SharedJsonBuffer: A class for storing JSON objects in shared memory.

channel<T>(capacity): Creates a new channel. Returns [Sender<T>, Receiver<T>].
Sender<T>:
- send(value): Async. Returns Promise<Result<void, Error>>.
- sendSync(value): Blocking. Returns Result<void, Error>.
- clone(): Creates a new handle to the same channel (increments ref count).
- close(): Manually closes the channel for everyone.
Receiver<T>:
- recv(): Async. Returns Promise<Result<T, Error>>.
- recvSync(): Blocking. Returns Result<T, Error>.
- clone(): Creates a new handle to the same channel.
- close(): Manually drops this handle.

Mutex<T>:
- acquire(): Async lock (Recommended). Returns Promise<MutexGuard>.
- tryLock(): Non-blocking attempt. Returns boolean.
- acquireSync(): Blocking lock (Halts Worker). Returns MutexGuard.
RwLock<T>:
- read(): Async shared read access (Recommended).
- write(): Async exclusive write access (Recommended).
- readSync() / writeSync(): Synchronous/Blocking variants.
Semaphore:
- acquire(amount?): Async wait for n permits. Returns SemaphoreGuard.
- tryAcquire(amount?): Non-blocking. Returns SemaphoreGuard or null.
- acquireSync(amount?): Blocking wait. Returns SemaphoreGuard.
Condvar:
- wait(guard): Async wait (Recommended). Yields execution.
- notifyOne(): Wake one waiting thread.
- notifyAll(): Wake all waiting threads.
- waitSync(guard): Blocking wait (Halts Worker).

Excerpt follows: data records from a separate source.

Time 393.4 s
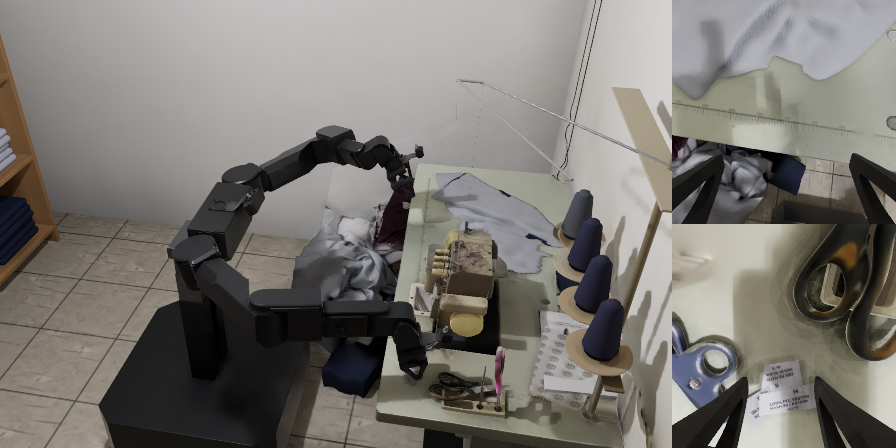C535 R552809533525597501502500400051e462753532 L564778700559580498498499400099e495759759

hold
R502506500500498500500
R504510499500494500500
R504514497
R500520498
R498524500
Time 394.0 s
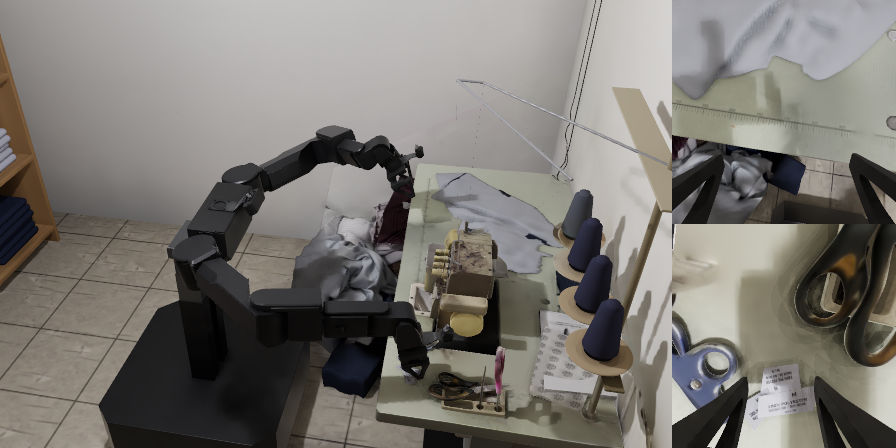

Technical Implementation Details

For advanced users interested in the internal mechanics:

Serialization Protocol: The library uses a custom "Envelope" protocol (PayloadType.RAW vs PayloadType.LIB). This allows complex objects like Mutex handles to be serialized, sent to a worker, and rehydrated into a functional object connected to the same SharedArrayBuffer on the other side.
Atomics: Synchronization is built on Int32Array backed by SharedArrayBuffer using Atomics.wait and Atomics.notify.
Import Patching: The spawn function analyzes the stack trace to determine the caller's file path. It then regex-patches import() statements within the worker code string to ensure relative paths resolve correctly against the caller's location, rather than the worker's location.